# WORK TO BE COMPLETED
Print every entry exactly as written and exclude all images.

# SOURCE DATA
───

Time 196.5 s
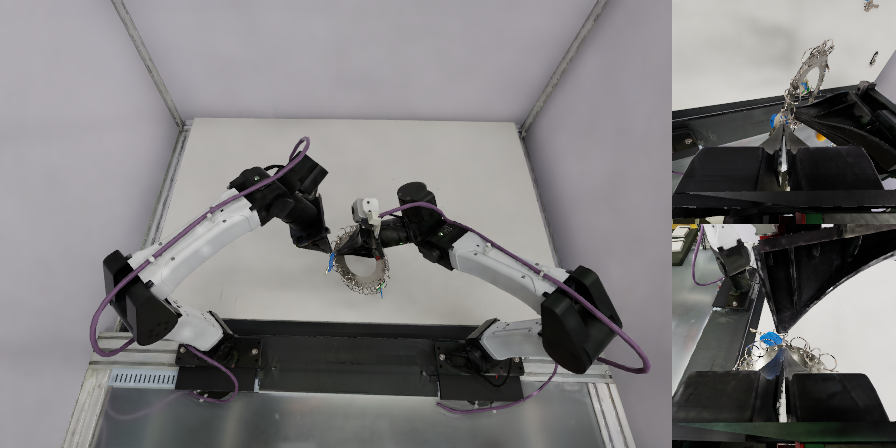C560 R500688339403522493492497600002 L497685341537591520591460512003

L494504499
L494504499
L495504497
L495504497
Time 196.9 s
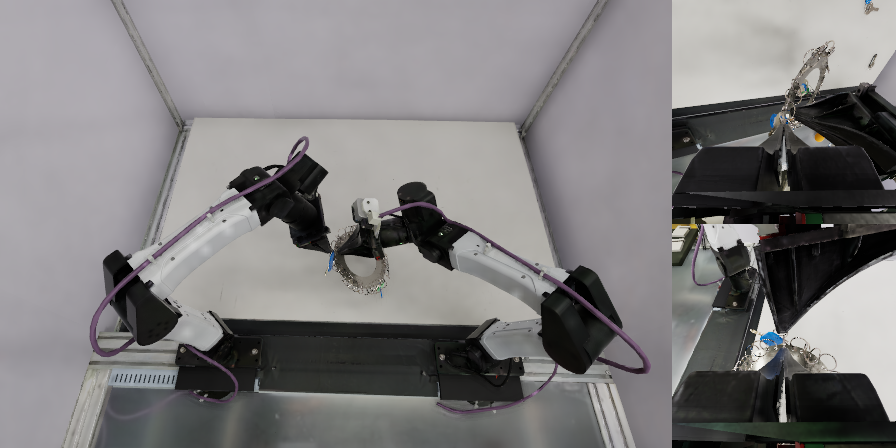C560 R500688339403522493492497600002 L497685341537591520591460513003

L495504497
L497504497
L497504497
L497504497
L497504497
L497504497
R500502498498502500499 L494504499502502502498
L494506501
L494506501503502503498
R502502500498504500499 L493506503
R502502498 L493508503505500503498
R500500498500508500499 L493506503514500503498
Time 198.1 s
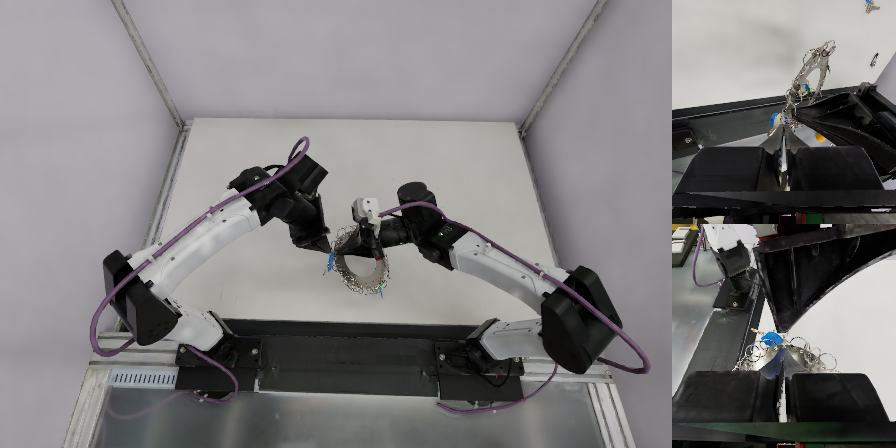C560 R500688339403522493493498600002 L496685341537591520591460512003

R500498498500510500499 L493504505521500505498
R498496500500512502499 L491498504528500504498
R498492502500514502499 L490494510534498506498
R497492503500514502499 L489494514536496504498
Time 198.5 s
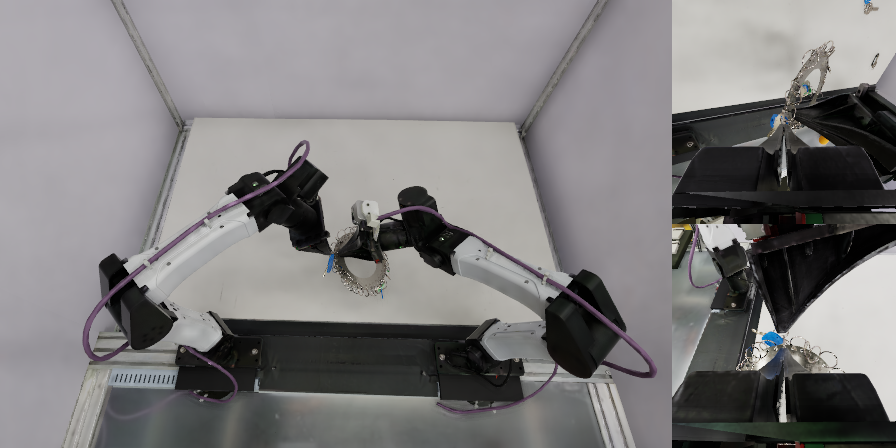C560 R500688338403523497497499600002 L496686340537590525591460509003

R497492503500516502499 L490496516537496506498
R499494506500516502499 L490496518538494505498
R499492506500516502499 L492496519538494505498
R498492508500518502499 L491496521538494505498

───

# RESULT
Time 196.5 s
C560 R500688339403522493492497600002 L497685341537591520591460512003

L494504499
L494504499
L495504497
L495504497
Time 196.9 s
C560 R500688339403522493492497600002 L497685341537591520591460513003

L495504497
L497504497
L497504497
L497504497
L497504497
L497504497
R500502498498502500499 L494504499502502502498
L494506501
L494506501503502503498
R502502500498504500499 L493506503
R502502498 L493508503505500503498
R500500498500508500499 L493506503514500503498
Time 198.1 s
C560 R500688339403522493493498600002 L496685341537591520591460512003

R500498498500510500499 L493504505521500505498
R498496500500512502499 L491498504528500504498
R498492502500514502499 L490494510534498506498
R497492503500514502499 L489494514536496504498
Time 198.5 s
C560 R500688338403523497497499600002 L496686340537590525591460509003

R497492503500516502499 L490496516537496506498
R499494506500516502499 L490496518538494505498
R499492506500516502499 L492496519538494505498
R498492508500518502499 L491496521538494505498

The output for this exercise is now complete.